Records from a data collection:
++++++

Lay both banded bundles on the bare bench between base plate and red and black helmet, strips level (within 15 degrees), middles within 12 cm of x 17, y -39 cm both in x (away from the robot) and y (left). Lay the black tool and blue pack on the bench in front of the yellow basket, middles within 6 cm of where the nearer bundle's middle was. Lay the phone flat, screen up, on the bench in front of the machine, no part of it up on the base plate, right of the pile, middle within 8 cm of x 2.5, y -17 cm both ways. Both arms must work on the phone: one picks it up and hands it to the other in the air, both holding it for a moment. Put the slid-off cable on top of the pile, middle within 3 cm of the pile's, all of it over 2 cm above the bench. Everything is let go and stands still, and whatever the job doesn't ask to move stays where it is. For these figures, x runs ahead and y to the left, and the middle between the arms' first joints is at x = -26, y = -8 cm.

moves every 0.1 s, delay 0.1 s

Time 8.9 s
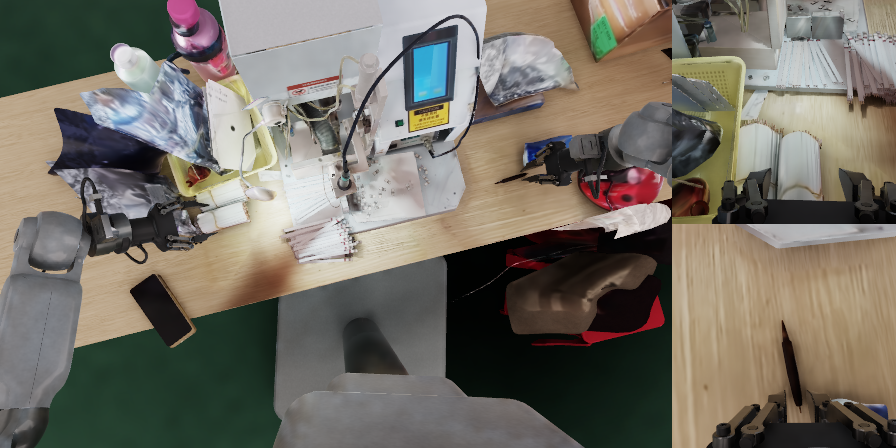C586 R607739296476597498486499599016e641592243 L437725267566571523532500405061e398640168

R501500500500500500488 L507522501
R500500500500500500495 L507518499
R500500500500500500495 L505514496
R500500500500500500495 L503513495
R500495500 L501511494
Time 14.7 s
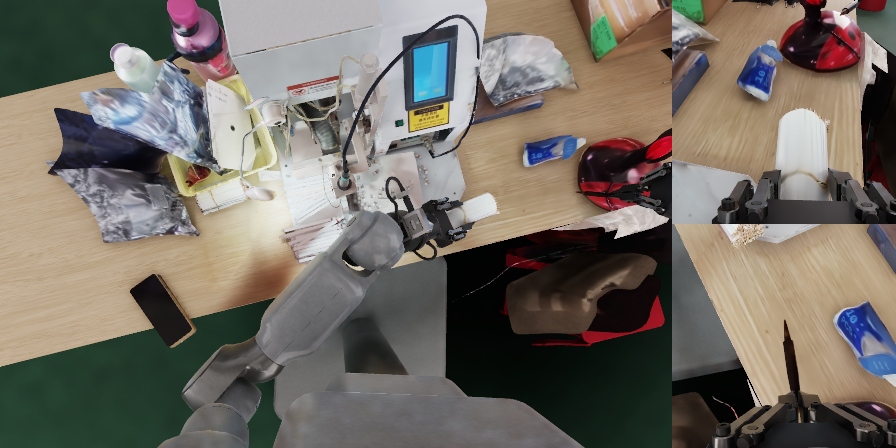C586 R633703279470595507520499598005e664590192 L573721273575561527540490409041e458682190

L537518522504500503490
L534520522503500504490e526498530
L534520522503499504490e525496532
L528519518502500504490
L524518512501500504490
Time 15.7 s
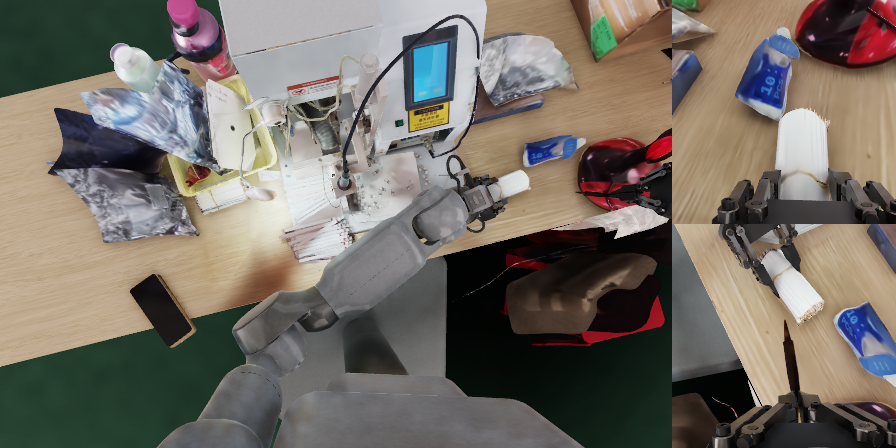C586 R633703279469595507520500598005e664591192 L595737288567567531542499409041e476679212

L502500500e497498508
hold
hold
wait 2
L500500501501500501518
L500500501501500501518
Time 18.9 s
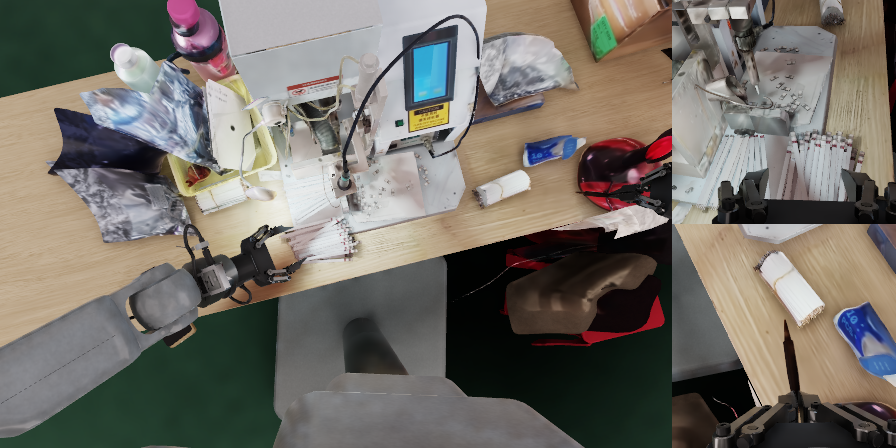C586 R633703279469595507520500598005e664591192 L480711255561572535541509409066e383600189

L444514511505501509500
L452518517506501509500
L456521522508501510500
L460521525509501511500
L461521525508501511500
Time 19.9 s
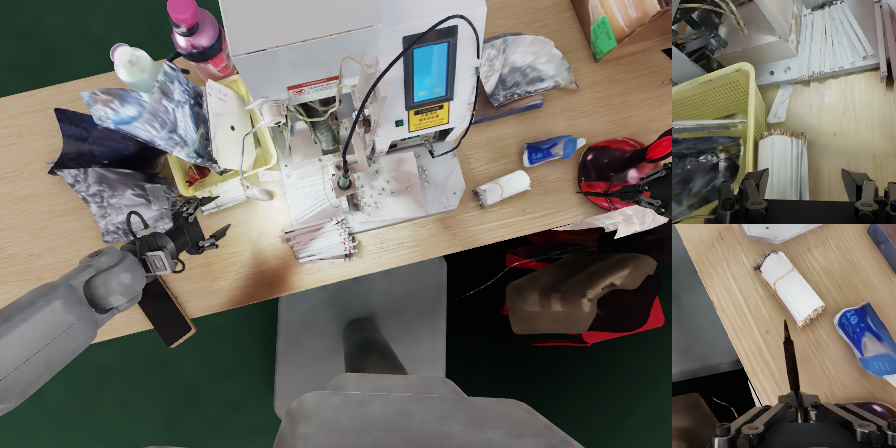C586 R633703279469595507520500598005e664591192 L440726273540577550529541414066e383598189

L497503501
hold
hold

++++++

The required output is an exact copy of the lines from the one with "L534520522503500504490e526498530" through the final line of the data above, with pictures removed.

L534520522503500504490e526498530
L534520522503499504490e525496532
L528519518502500504490
L524518512501500504490
Time 15.7 s
C586 R633703279469595507520500598005e664591192 L595737288567567531542499409041e476679212

L502500500e497498508
hold
hold
wait 2
L500500501501500501518
L500500501501500501518
Time 18.9 s
C586 R633703279469595507520500598005e664591192 L480711255561572535541509409066e383600189

L444514511505501509500
L452518517506501509500
L456521522508501510500
L460521525509501511500
L461521525508501511500
Time 19.9 s
C586 R633703279469595507520500598005e664591192 L440726273540577550529541414066e383598189

L497503501
hold
hold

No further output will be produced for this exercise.